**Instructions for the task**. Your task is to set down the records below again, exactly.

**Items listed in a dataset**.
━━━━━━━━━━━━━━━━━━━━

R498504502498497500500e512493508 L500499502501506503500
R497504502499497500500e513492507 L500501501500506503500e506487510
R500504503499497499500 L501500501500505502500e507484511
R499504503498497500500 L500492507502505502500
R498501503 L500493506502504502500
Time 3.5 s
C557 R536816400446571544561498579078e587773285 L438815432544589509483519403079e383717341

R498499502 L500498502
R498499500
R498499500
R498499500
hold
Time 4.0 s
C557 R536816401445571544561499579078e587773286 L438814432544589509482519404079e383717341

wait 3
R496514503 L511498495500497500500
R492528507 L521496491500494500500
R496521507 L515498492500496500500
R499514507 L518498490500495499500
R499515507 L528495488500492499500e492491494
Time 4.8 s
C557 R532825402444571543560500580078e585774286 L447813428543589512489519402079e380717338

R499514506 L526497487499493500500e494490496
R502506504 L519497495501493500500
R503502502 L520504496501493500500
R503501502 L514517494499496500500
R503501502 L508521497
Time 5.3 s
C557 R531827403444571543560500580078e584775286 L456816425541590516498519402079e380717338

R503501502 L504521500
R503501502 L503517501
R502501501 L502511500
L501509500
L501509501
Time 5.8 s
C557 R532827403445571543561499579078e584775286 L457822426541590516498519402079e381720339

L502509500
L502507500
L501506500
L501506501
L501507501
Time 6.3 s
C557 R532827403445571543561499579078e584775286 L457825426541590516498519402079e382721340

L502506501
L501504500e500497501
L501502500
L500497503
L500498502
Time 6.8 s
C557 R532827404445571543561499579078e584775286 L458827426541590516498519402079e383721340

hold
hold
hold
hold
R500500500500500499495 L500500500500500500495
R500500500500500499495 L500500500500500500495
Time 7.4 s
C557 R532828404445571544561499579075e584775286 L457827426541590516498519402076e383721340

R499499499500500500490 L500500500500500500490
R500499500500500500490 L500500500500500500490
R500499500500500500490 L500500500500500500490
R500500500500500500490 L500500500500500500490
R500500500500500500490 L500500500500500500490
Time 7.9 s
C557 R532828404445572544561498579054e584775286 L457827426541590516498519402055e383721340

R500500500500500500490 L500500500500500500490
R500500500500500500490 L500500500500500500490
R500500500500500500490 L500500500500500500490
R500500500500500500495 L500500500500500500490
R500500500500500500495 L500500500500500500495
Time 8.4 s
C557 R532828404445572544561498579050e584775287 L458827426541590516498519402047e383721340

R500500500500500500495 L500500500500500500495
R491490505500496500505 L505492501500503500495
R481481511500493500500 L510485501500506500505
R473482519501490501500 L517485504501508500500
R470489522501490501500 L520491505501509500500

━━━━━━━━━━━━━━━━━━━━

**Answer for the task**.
R498504502498497500500e512493508 L500499502501506503500
R497504502499497500500e513492507 L500501501500506503500e506487510
R500504503499497499500 L501500501500505502500e507484511
R499504503498497500500 L500492507502505502500
R498501503 L500493506502504502500
Time 3.5 s
C557 R536816400446571544561498579078e587773285 L438815432544589509483519403079e383717341

R498499502 L500498502
R498499500
R498499500
R498499500
hold
Time 4.0 s
C557 R536816401445571544561499579078e587773286 L438814432544589509482519404079e383717341

wait 3
R496514503 L511498495500497500500
R492528507 L521496491500494500500
R496521507 L515498492500496500500
R499514507 L518498490500495499500
R499515507 L528495488500492499500e492491494
Time 4.8 s
C557 R532825402444571543560500580078e585774286 L447813428543589512489519402079e380717338

R499514506 L526497487499493500500e494490496
R502506504 L519497495501493500500
R503502502 L520504496501493500500
R503501502 L514517494499496500500
R503501502 L508521497
Time 5.3 s
C557 R531827403444571543560500580078e584775286 L456816425541590516498519402079e380717338

R503501502 L504521500
R503501502 L503517501
R502501501 L502511500
L501509500
L501509501
Time 5.8 s
C557 R532827403445571543561499579078e584775286 L457822426541590516498519402079e381720339

L502509500
L502507500
L501506500
L501506501
L501507501
Time 6.3 s
C557 R532827403445571543561499579078e584775286 L457825426541590516498519402079e382721340

L502506501
L501504500e500497501
L501502500
L500497503
L500498502
Time 6.8 s
C557 R532827404445571543561499579078e584775286 L458827426541590516498519402079e383721340

hold
hold
hold
hold
R500500500500500499495 L500500500500500500495
R500500500500500499495 L500500500500500500495
Time 7.4 s
C557 R532828404445571544561499579075e584775286 L457827426541590516498519402076e383721340

R499499499500500500490 L500500500500500500490
R500499500500500500490 L500500500500500500490
R500499500500500500490 L500500500500500500490
R500500500500500500490 L500500500500500500490
R500500500500500500490 L500500500500500500490
Time 7.9 s
C557 R532828404445572544561498579054e584775286 L457827426541590516498519402055e383721340

R500500500500500500490 L500500500500500500490
R500500500500500500490 L500500500500500500490
R500500500500500500490 L500500500500500500490
R500500500500500500495 L500500500500500500490
R500500500500500500495 L500500500500500500495
Time 8.4 s
C557 R532828404445572544561498579050e584775287 L458827426541590516498519402047e383721340

R500500500500500500495 L500500500500500500495
R491490505500496500505 L505492501500503500495
R481481511500493500500 L510485501500506500505
R473482519501490501500 L517485504501508500500
R470489522501490501500 L520491505501509500500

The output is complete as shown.